I’m no expert in biblical studies. I don’t want to be. I’m modestly further along than a general reader. My few acquaintances with the discipline have been limited to asking how and why religious texts can become a part of the rough and random concatenation of history, so as to tumble into concrete case judgments in a casuistry.

I don’t have a pony in this race. But, I didn’t think Mr. Boer’s linear sequence of interpretation and reception had to be read so woodenly as to pretend that all biblical scholars really treat texts as somehow so “original” that texts are never approached with a nearly a priori sensibility (based on the history of scholarship itself) in which scholars are too dumb to think that texts involve no prior discourse, no efforts at competition between dominating monologues, no transient politics, no erotic attachments, no random and inexplicable compromise, and no built-in refractoriness to many readings inside the texts themselves, all before moving on to all these same features in reception. It seemed to me that his main criticism aimed at a science of method which threatens to kill intuitive poets under the crush of a cult of experts prone to logic-chopping.

Surely, you’re not saying there are no remaining exemplars of the geschichtes?
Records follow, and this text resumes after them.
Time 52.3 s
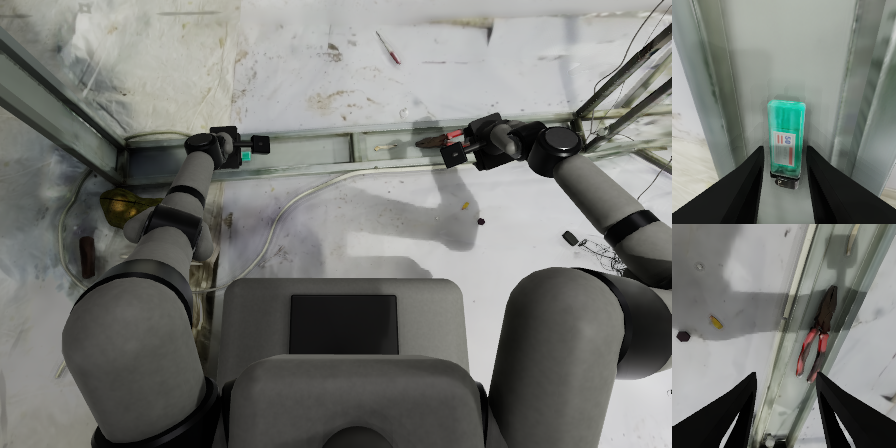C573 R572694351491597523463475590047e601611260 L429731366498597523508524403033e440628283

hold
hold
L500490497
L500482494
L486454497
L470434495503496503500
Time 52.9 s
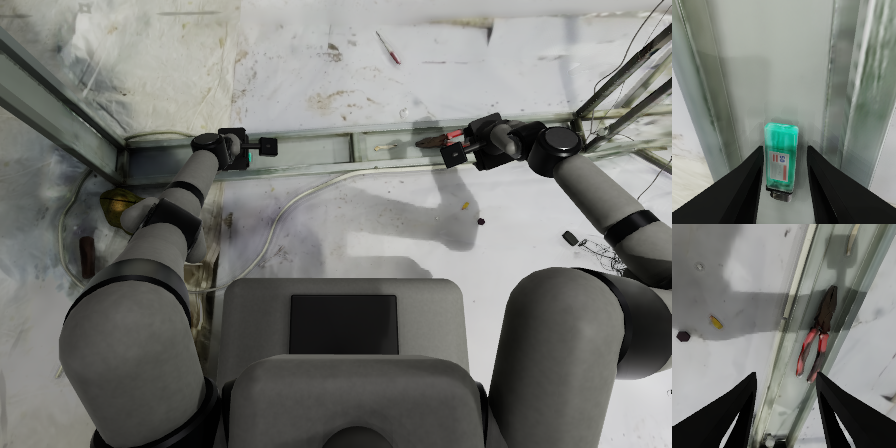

Or that you wouldn’t curb the twitching romanticism of undergrads by teaching some sort of linear sequence of method, that is, before graduating them to the multivalent dance of experts?

It strikes me that a 180-degree misrepresentation would imply that biblical studies really are an orgy of non-linear free for alls.

Where’s the misrepresentation? – at the 180-degree scale?

Jim

http://www.blogger.com/profile/07674489078935633842

#2 - Jim - 06/14/2011 - 05:23

Chris, what you describe is reader-response criticism. Gadamer would turn in his grave.